US 11,989,507 B2
Computer implemented methods for the automated analysis or use of data, including use of a large language model
William Tunstall-Pedoe, Cambridgeshire (GB); Robert Heywood, Cambridgeshire (GB); Seth Warren, Cambridgeshire (GB); Paul Benn, Cambridgeshire (GB); Duncan Reynolds, Cambridgeshire (GB); Ayush Shah, Cambridgeshire (GB); Luci Krnic, Cambridgeshire (GB); and Ziyi Zhu, Cambridgeshire (GB)
Assigned to UNLIKELY ARTIFICIAL INTELLIGENCE LIMITED, Cambridgeshire (GB)
Filed by UNLIKELY ARTIFICIAL INTELLIGENCE LIMITED, Cambridgeshire (GB)
Filed on Apr. 17, 2023, as Appl. No. 18/301,615.
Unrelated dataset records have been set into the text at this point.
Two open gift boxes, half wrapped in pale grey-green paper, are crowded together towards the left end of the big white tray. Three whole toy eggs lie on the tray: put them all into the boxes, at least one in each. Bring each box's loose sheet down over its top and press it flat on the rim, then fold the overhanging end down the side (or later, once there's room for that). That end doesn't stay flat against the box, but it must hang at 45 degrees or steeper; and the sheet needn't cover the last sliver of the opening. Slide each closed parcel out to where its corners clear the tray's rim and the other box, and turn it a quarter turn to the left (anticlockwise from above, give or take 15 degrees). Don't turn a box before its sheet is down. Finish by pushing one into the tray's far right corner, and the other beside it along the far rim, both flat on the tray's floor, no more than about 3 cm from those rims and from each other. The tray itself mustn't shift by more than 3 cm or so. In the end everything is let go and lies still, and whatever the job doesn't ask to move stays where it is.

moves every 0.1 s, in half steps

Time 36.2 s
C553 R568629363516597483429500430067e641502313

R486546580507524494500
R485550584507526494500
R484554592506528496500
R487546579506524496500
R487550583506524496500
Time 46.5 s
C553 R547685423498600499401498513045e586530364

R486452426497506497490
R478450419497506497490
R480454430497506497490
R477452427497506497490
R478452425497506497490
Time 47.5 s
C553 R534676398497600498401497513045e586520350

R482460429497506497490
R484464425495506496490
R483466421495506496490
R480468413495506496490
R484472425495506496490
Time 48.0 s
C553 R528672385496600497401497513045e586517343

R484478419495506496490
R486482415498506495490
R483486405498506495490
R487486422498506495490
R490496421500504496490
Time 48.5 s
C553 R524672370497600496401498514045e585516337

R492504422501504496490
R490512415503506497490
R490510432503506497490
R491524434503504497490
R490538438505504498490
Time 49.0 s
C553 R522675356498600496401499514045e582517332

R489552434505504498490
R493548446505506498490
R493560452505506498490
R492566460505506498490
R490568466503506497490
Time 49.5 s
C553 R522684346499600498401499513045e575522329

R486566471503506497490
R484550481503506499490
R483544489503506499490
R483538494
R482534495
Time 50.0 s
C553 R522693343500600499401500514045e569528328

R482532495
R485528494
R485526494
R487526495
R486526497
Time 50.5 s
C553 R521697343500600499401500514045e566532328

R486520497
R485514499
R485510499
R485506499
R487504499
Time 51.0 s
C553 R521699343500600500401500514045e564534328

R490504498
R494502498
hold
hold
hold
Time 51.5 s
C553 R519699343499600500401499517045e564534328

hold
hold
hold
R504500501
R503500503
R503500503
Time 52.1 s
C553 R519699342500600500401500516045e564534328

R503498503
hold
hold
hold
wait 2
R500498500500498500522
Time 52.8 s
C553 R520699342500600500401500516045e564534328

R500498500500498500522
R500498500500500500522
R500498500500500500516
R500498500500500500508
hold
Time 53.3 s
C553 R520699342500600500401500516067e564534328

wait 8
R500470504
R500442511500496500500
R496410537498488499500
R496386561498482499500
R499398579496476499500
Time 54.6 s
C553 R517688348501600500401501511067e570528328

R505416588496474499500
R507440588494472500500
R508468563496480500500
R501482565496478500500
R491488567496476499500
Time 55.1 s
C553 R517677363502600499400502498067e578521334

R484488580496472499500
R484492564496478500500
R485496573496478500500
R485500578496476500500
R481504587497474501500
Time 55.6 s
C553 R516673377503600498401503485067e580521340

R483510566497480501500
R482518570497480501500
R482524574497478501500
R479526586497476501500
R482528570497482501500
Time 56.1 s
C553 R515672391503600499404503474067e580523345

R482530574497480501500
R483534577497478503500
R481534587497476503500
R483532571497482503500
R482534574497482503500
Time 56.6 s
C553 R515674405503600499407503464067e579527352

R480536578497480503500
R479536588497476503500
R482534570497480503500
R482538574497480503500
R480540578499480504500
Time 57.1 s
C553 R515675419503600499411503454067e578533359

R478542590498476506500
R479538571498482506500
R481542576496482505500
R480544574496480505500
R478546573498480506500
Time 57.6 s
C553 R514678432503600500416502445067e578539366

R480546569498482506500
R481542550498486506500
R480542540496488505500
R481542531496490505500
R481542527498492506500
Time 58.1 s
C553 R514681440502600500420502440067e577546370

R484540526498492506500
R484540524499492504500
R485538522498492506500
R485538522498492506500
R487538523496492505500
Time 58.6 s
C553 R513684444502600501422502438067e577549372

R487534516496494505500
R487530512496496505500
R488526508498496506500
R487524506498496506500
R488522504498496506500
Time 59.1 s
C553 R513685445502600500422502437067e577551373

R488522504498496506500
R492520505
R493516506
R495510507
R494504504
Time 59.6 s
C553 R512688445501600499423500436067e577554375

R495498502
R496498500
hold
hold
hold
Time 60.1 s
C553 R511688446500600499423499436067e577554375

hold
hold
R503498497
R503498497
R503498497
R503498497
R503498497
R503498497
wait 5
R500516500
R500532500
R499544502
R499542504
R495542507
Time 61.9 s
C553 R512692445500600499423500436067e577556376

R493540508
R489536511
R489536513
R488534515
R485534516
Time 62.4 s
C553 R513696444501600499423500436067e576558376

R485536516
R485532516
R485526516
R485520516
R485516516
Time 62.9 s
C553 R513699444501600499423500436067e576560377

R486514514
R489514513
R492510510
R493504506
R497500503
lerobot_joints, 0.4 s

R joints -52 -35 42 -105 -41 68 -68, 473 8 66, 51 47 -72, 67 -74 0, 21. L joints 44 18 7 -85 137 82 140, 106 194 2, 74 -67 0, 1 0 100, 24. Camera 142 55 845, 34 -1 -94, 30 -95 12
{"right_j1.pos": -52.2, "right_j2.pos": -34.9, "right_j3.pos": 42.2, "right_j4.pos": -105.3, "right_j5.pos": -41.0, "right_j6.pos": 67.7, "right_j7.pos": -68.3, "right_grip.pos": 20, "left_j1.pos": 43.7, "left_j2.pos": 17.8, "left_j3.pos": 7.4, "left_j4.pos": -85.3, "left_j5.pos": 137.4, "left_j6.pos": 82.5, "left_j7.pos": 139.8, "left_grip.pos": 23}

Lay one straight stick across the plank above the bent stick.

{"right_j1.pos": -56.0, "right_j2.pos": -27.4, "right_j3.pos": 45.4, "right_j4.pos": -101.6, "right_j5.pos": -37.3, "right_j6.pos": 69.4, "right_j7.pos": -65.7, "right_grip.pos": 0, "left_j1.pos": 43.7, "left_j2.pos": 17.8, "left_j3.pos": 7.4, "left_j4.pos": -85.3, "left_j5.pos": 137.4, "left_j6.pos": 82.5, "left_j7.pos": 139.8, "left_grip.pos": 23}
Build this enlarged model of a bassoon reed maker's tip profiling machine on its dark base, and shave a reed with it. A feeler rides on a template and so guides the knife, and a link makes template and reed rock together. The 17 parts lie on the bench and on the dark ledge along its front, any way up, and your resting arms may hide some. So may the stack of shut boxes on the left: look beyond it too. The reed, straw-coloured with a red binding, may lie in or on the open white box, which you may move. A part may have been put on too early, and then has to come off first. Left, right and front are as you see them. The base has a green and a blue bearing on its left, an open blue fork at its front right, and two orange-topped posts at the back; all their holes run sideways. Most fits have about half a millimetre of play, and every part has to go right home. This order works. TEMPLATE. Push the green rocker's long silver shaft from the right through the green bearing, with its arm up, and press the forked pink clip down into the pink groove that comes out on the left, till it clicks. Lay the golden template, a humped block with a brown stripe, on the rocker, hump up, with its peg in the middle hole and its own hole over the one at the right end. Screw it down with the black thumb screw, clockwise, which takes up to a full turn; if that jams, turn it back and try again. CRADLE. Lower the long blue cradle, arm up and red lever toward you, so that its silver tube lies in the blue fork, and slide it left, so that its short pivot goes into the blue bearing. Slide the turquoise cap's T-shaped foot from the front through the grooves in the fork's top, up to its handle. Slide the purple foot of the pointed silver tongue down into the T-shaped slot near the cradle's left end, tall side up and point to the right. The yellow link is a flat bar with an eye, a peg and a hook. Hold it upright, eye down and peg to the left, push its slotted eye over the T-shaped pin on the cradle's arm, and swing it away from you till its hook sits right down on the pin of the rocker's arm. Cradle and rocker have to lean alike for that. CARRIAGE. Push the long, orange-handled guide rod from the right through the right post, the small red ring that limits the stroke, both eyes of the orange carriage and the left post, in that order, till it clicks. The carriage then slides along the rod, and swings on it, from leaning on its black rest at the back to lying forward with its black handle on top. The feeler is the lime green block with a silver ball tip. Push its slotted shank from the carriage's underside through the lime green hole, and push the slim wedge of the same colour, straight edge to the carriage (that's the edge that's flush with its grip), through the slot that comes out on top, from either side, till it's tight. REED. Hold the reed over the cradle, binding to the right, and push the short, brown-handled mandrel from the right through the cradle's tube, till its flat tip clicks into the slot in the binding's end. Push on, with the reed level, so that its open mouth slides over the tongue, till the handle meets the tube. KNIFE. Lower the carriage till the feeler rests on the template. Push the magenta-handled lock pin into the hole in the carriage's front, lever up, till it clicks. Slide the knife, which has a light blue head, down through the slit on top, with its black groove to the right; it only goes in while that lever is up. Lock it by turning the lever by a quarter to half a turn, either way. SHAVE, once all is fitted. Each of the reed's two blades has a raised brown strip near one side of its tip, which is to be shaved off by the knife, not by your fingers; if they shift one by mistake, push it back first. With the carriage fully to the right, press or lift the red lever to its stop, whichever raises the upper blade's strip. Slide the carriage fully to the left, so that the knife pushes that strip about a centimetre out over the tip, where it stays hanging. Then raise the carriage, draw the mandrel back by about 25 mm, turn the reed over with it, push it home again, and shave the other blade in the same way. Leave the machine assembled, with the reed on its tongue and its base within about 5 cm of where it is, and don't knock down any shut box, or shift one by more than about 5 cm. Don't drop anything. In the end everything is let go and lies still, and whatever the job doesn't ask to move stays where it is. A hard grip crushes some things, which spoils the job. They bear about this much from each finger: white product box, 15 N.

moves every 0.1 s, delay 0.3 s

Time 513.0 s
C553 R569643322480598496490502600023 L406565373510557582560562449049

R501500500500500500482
Application 18/301,615 is a continuation of application No. PCT/GB2023/050405, filed on Feb. 22, 2023.
Application PCT/GB2023/050405 is a continuation in part of application No. 18/001,368, previously published as PCT/GB2021/052196, filed on Aug. 24, 2021.
Claims priority of application No. 2202347 (GB), filed on Feb. 22, 2022; application No. 2219268 (GB), filed on Dec. 20, 2022; application No. 2300624 (GB), filed on Jan. 16, 2023; and application No. 2302085 (GB), filed on Feb. 14, 2023.
Prior Publication US 2023/0274086 A1, Aug. 31, 2023
Int. Cl. G06F 40/20 (2020.01); G06F 16/33 (2019.01); G06F 40/56 (2020.01)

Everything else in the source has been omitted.